Je me réjouis de la place que le Salon du livre Nice 2009 a donné au Roman policier et au talentueux René Frégni, "La Mer" ici représentée par Olivier de Kersauson ou Florence Arthaud, Michel Desjoyeaux et autres célébrités qui parfois, comme Patrick Poivre d’Arvor ont des écritures de qualité. Je me réjouis de la place donnée à ceux qui en eux portent, comme Malek Chebel, des projets de résistance au service de la démocratie et non de la croisade. Je peux comprendre que les "people" et le voyeurisme soient invités pour attirer le grand public.
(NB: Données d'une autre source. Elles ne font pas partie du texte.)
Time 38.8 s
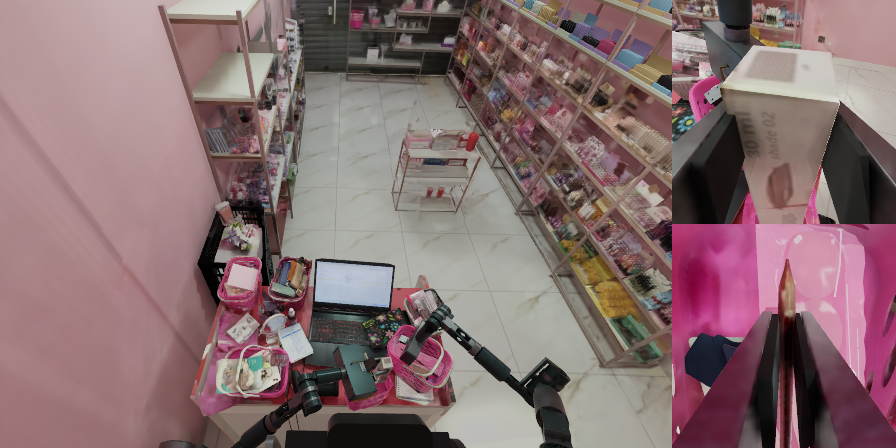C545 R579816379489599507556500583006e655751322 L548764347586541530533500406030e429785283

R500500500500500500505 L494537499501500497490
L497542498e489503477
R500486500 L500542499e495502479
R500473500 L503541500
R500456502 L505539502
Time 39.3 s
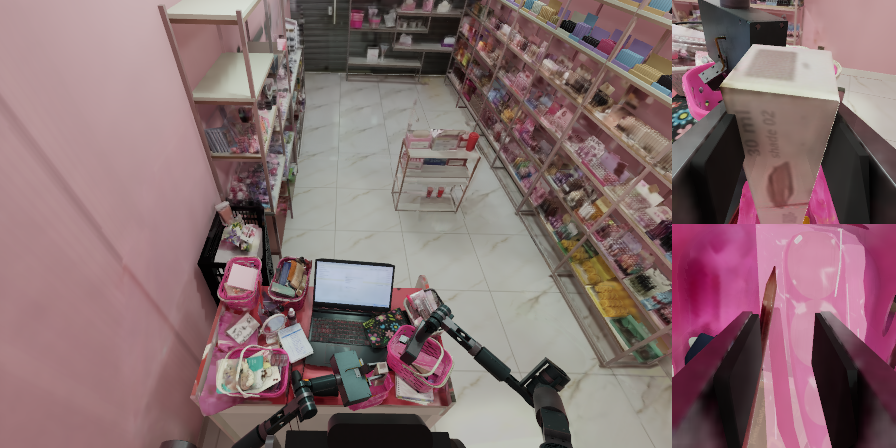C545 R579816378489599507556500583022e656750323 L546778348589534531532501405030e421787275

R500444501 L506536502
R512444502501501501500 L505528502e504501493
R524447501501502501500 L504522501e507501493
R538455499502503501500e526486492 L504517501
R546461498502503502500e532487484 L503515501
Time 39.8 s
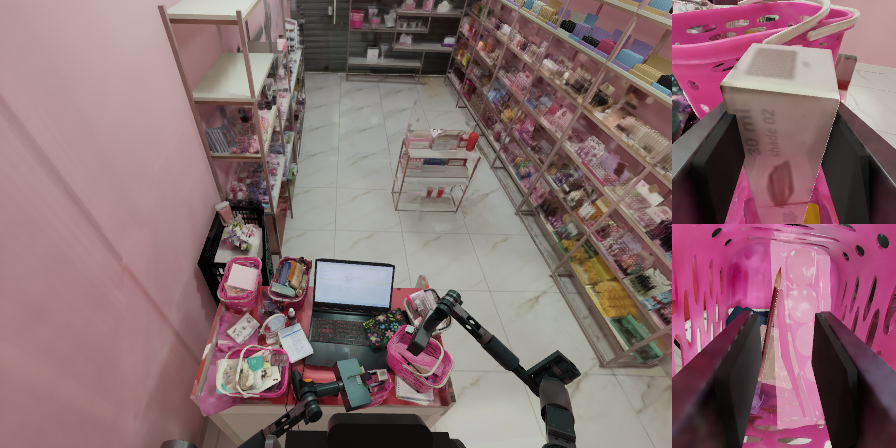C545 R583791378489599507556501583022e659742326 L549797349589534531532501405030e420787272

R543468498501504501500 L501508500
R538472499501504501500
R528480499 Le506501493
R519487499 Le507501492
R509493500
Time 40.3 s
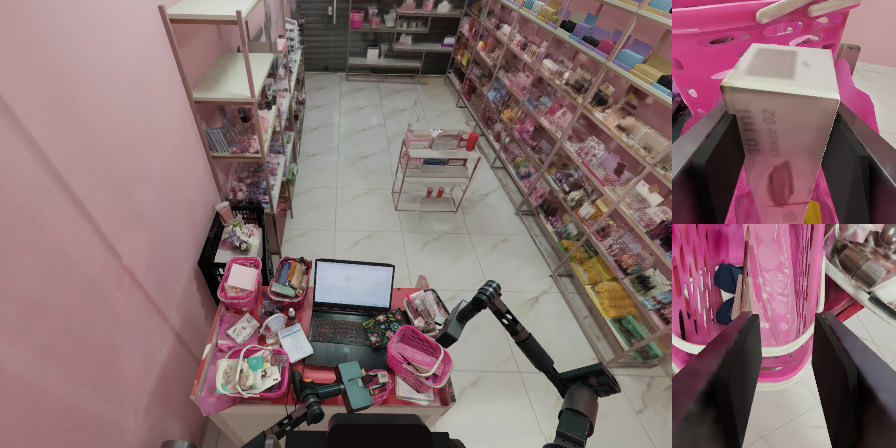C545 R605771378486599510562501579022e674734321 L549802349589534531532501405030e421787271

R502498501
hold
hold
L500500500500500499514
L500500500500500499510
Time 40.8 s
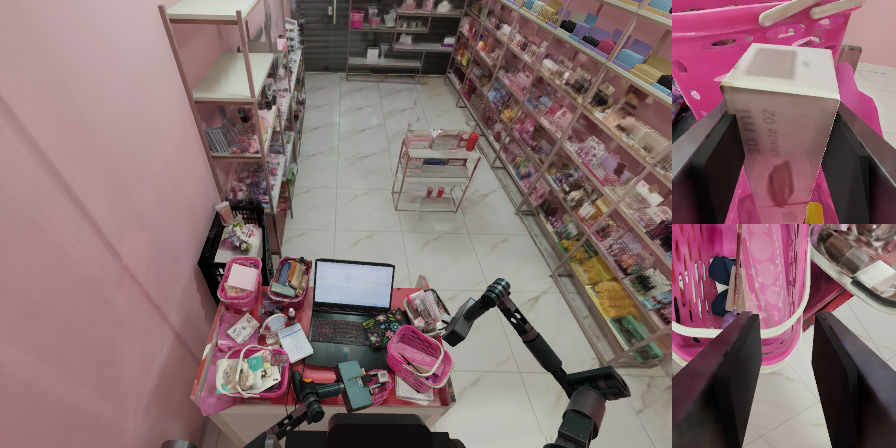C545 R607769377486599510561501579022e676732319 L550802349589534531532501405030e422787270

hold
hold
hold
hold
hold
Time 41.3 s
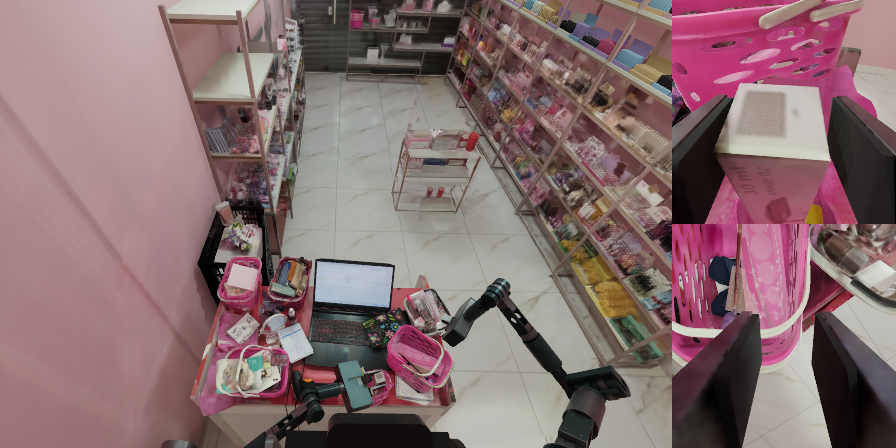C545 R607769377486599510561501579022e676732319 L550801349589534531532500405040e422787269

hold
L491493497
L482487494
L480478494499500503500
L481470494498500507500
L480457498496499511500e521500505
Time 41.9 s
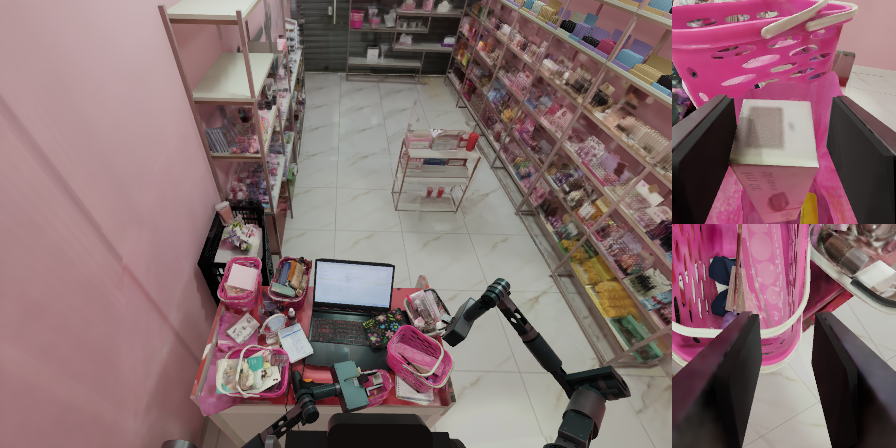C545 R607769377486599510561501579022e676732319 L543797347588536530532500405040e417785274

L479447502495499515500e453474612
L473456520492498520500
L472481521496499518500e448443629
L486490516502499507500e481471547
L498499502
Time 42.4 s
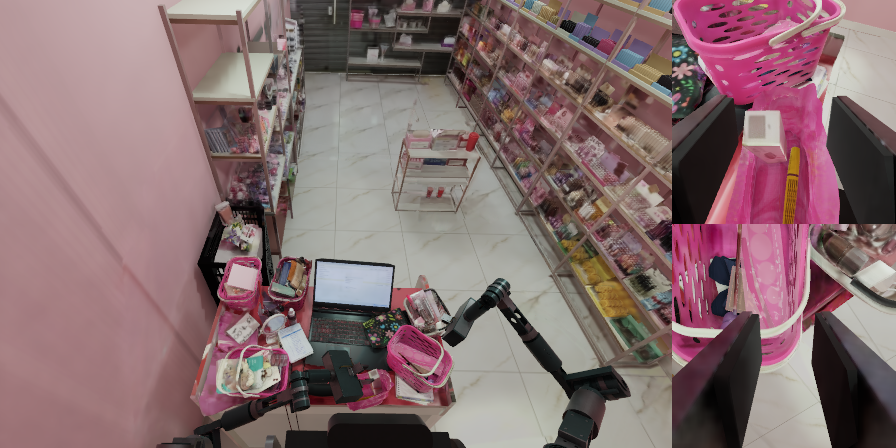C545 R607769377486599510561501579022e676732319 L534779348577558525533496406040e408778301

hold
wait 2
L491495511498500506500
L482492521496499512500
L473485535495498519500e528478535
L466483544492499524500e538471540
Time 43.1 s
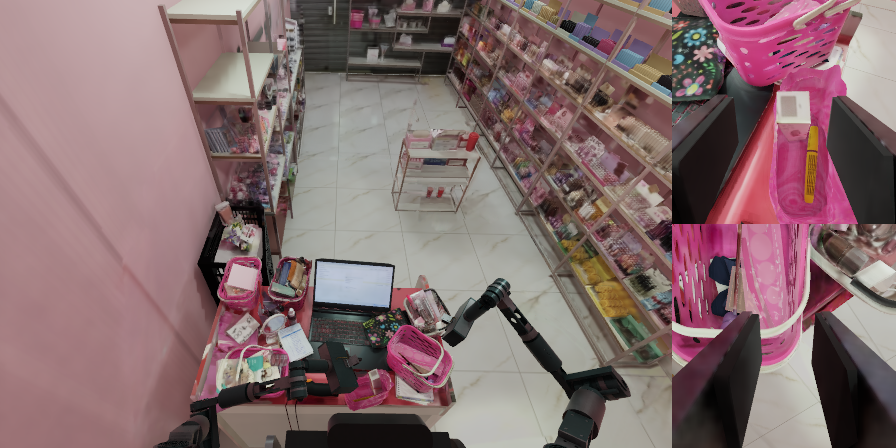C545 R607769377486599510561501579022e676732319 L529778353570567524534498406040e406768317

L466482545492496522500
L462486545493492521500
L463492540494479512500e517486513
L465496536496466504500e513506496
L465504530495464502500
Mais pour autant, Alice Dona, Astrid Veillon, Mylène Demongeot, Jean-Loup Chrétien, Catherine Laborde, Hervé Claude, Agnès Michaux, Sophie Davant, dont je ne juge pas la qualité littéraire, ou autres extraits de programmes de télévision, peuvent-ils se substituer aux écrivains ?
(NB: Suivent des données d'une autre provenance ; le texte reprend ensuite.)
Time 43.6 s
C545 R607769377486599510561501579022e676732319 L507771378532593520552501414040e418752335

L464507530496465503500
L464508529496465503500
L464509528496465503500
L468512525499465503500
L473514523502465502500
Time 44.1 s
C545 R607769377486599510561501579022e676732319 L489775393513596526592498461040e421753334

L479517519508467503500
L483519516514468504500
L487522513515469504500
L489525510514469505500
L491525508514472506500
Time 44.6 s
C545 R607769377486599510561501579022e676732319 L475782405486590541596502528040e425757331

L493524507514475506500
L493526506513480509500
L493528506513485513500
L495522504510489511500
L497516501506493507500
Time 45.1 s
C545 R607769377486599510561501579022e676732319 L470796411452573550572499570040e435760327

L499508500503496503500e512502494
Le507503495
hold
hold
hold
L’homme canon sur la place publique et les cracheurs de feu, peuvent-il se substituer à la ballerine sous prétexte que la foule afflue ?

… Mais pour autant, la question se pose : où est la littérature quand elle est à ce point délayée, quand la poésie n’est pas citée dans la liste des auteurs, quand on fait de la littérature un produit et non un qualitatif. Quand la stratégie du faire venir des badauds prime sur la qualité de l’écrit, quand un organisateur prétend que la poésie n’intéresse personne ?

Le Salon du livre Nice n’a manqué que de chipolatas-merguez pour être promu au rang de foire aux livres, est-ce cela que l’on voulait ?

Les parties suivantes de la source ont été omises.